Right to Request Confidential Communications.
You have the right to request how we should send communications to your
about medical matters, and where you would like those communications
sent. To request confidential communications, you must make your
request to the Privacy Officer at this practice. We will not ask you
the reason for your request. We will accommodate all reasonable
requests. Your request must specify how or where you wish to be
contacted. We reserve the right to deny a request if it imposes an
unreasonable burden on the practice.
Right to Inspect and Copy.
You have the right to inspect and copy medical information that may be
used to make decisions about your care. usually this includes medical
and billing records but does not include psychotherapy notes,
information complied for use in a civil, criminal, or administrative
action or proceeding, and protected health information to which access
is prohibited by law.
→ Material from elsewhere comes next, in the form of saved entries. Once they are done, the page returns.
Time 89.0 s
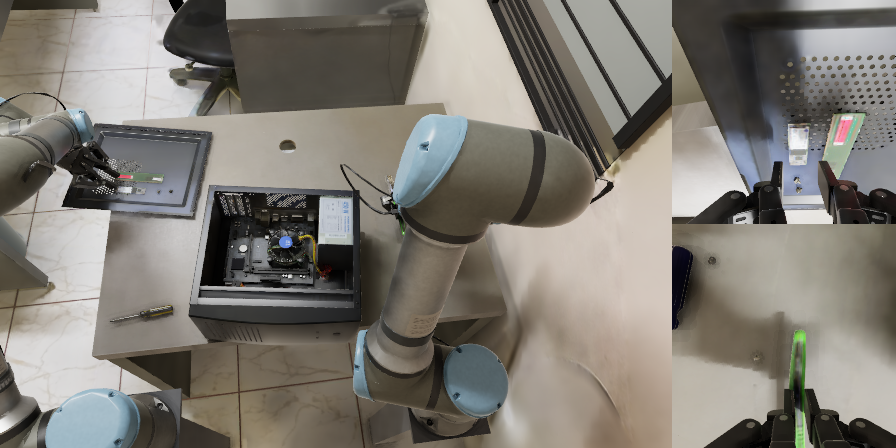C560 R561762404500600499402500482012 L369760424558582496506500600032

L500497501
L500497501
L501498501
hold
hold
To inpsect and copy medical information that may
be used to make decisions about you, you must submit your request in
writing to the Privacy Officer at this practice. If you request a copy
of the information, we reserve the right to charge a fee for the costs
of copying, mailing or other supplies associated with your request. We
may deny your request to inspect and copy in certain very limited
circumstances. If you are denied access to medical information, you
may request that the denial be reviewed. Another licensed health care
professional chosen by this pratice will review your request and the
denial. The person conducting the review will not be the person who
denied your request. We will comply with the outcome of the review.
Right to Amend.
If you feel that medical information we have about you is incorrect or
incomplete, you may ask us to amend the information. You have the
right to request an amendment for as long as the information is kept.
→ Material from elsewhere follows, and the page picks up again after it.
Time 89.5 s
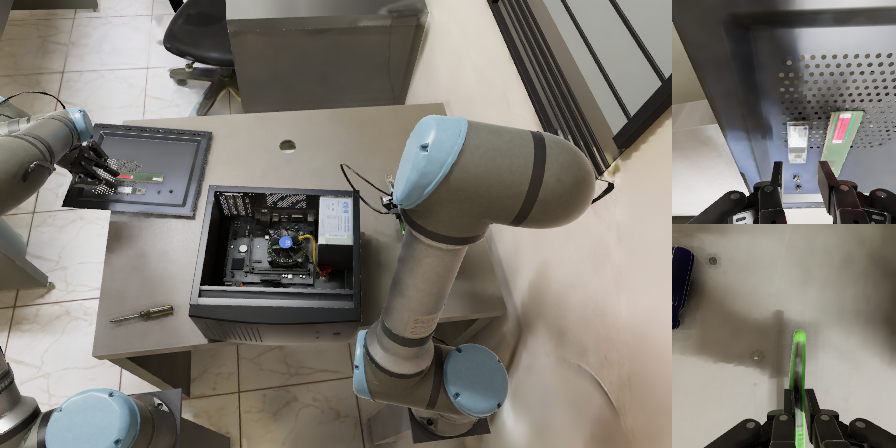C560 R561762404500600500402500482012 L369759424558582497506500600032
To request an amendment, your request must be made in writing and
submitted to the Privacy Officer at this practice. In addition, you
must provide a reason that supports your request. We may deny your
request for an amendment if it si not in writing or does not include a
reason to support the request. In addition, we may deny your request
if the information was not created by us, is not part of teh medical
information kept at this practice, is not part of the information which
you would be permitted to inspect and copy, or which we deem to be
accurate an dcomplete. If we deny your request for amendment, you have
the right to file a statement of disagareement with us. We may prepare
a rebuttal to your statement and will provide you with a copy of any
such rebuttal. Statements of disagreement and any corresponding
rebuttals will be kept on file an dsent out with any future authorized
requests for information pertaining to the appropriate portion of your
record.
Right to an Accounting of Non-Standard Disclosures.
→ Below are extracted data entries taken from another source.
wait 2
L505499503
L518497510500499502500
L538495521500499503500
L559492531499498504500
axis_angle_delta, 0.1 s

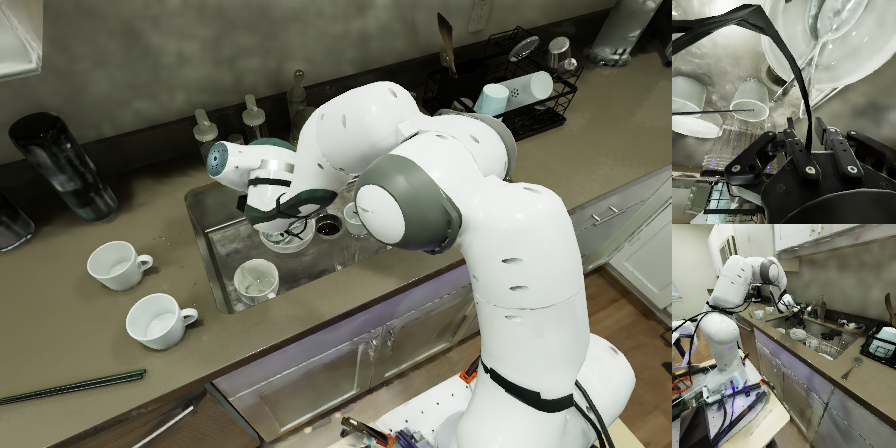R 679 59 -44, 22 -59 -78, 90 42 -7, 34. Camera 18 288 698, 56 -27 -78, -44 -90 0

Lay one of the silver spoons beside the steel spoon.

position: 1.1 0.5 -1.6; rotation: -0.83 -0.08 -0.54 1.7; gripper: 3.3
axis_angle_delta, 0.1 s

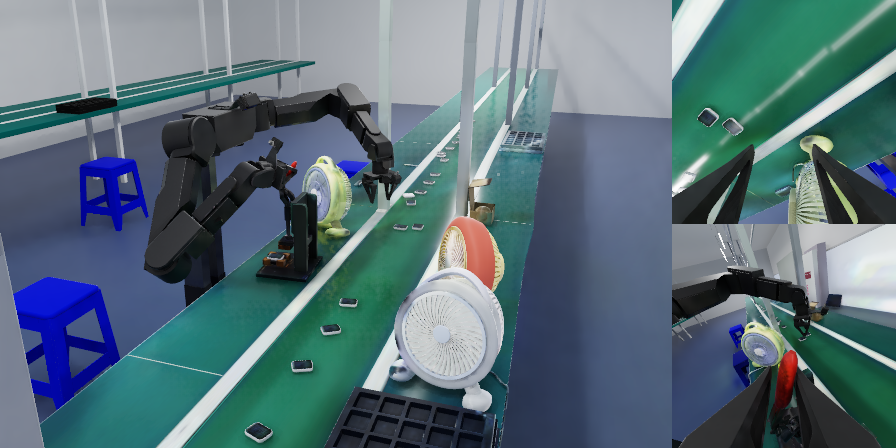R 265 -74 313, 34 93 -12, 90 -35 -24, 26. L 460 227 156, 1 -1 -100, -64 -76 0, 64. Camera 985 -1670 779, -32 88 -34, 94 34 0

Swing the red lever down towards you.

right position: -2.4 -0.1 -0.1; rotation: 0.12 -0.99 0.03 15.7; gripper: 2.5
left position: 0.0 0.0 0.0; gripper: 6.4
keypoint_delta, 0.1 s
You have the right to request a list of the disclosures we made of
medical information about you. To request this list, you must submit
your request to the Privacy Officer at this practice. your request
must state the time period for which you want to receive a list of
disclosures that is no longer than six years, and may not include dates
before April 14, 2003. Your request should indicate inwhat form you
want the list (example: on paper or electronically). The first list
you request within a 12-month period will be free. For additional
lists, we reserve the right to charge you for the cost of providing the
list.
Right to a Paper Copy of This Notice.
You have the right to paper copy of this Notice at anytime. Even if
you have agreed to receive this notice electronically, you are still
entitled to a paper copy. To obtain a paper copy of the current
Notice, please request on in writing from the Privacty Officer at this
practice.
Changes To This Notice
We
reserve the right to change this Notice. We reserve the right to make
the revised or changed Notice effective for medical information we
alreay have about you as well as any information we receive in the
future. We will post a copy of the current Notice, with the effective
date in the upper right corner of the first page.